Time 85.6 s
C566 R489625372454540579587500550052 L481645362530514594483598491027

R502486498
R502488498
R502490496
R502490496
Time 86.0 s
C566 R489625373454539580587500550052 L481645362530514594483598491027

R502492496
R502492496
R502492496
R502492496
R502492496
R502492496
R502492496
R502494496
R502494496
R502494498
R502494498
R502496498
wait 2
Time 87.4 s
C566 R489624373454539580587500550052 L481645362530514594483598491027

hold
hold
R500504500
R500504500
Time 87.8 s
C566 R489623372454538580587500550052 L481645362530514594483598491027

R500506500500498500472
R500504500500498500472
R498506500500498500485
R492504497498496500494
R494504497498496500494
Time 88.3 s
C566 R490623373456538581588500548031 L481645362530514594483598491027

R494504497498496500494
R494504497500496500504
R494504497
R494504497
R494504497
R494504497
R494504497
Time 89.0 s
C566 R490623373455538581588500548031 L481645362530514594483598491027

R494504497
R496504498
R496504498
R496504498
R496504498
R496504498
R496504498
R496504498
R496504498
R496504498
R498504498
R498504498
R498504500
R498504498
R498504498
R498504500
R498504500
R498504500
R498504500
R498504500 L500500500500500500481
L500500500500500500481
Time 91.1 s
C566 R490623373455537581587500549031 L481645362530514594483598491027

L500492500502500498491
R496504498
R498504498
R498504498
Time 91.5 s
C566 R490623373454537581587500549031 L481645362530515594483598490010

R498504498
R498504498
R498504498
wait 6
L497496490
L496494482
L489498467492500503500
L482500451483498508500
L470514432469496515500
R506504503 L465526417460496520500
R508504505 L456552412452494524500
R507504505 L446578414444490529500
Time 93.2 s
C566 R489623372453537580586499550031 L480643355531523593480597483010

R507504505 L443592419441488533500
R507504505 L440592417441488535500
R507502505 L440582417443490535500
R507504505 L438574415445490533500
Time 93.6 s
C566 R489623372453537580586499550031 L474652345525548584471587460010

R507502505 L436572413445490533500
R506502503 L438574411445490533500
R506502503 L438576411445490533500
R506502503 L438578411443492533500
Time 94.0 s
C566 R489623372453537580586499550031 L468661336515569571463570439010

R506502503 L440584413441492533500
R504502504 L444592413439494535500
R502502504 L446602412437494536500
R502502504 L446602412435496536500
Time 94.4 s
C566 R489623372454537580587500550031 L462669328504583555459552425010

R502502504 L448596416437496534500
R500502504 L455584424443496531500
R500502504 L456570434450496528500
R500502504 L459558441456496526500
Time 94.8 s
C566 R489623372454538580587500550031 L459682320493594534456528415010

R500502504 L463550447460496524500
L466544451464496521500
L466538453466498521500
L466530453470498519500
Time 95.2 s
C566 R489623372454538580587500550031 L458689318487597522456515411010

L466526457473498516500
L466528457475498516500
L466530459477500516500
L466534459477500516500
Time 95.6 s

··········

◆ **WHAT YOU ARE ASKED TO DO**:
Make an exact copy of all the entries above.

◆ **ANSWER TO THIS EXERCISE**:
Time 85.6 s
C566 R489625372454540579587500550052 L481645362530514594483598491027

R502486498
R502488498
R502490496
R502490496
Time 86.0 s
C566 R489625373454539580587500550052 L481645362530514594483598491027

R502492496
R502492496
R502492496
R502492496
R502492496
R502492496
R502492496
R502494496
R502494496
R502494498
R502494498
R502496498
wait 2
Time 87.4 s
C566 R489624373454539580587500550052 L481645362530514594483598491027

hold
hold
R500504500
R500504500
Time 87.8 s
C566 R489623372454538580587500550052 L481645362530514594483598491027

R500506500500498500472
R500504500500498500472
R498506500500498500485
R492504497498496500494
R494504497498496500494
Time 88.3 s
C566 R490623373456538581588500548031 L481645362530514594483598491027

R494504497498496500494
R494504497500496500504
R494504497
R494504497
R494504497
R494504497
R494504497
Time 89.0 s
C566 R490623373455538581588500548031 L481645362530514594483598491027

R494504497
R496504498
R496504498
R496504498
R496504498
R496504498
R496504498
R496504498
R496504498
R496504498
R498504498
R498504498
R498504500
R498504498
R498504498
R498504500
R498504500
R498504500
R498504500
R498504500 L500500500500500500481
L500500500500500500481
Time 91.1 s
C566 R490623373455537581587500549031 L481645362530514594483598491027

L500492500502500498491
R496504498
R498504498
R498504498
Time 91.5 s
C566 R490623373454537581587500549031 L481645362530515594483598490010

R498504498
R498504498
R498504498
wait 6
L497496490
L496494482
L489498467492500503500
L482500451483498508500
L470514432469496515500
R506504503 L465526417460496520500
R508504505 L456552412452494524500
R507504505 L446578414444490529500
Time 93.2 s
C566 R489623372453537580586499550031 L480643355531523593480597483010

R507504505 L443592419441488533500
R507504505 L440592417441488535500
R507502505 L440582417443490535500
R507504505 L438574415445490533500
Time 93.6 s
C566 R489623372453537580586499550031 L474652345525548584471587460010

R507502505 L436572413445490533500
R506502503 L438574411445490533500
R506502503 L438576411445490533500
R506502503 L438578411443492533500
Time 94.0 s
C566 R489623372453537580586499550031 L468661336515569571463570439010

R506502503 L440584413441492533500
R504502504 L444592413439494535500
R502502504 L446602412437494536500
R502502504 L446602412435496536500
Time 94.4 s
C566 R489623372454537580587500550031 L462669328504583555459552425010

R502502504 L448596416437496534500
R500502504 L455584424443496531500
R500502504 L456570434450496528500
R500502504 L459558441456496526500
Time 94.8 s
C566 R489623372454538580587500550031 L459682320493594534456528415010

R500502504 L463550447460496524500
L466544451464496521500
L466538453466498521500
L466530453470498519500
Time 95.2 s
C566 R489623372454538580587500550031 L458689318487597522456515411010

L466526457473498516500
L466528457475498516500
L466530459477500516500
L466534459477500516500
Time 95.6 s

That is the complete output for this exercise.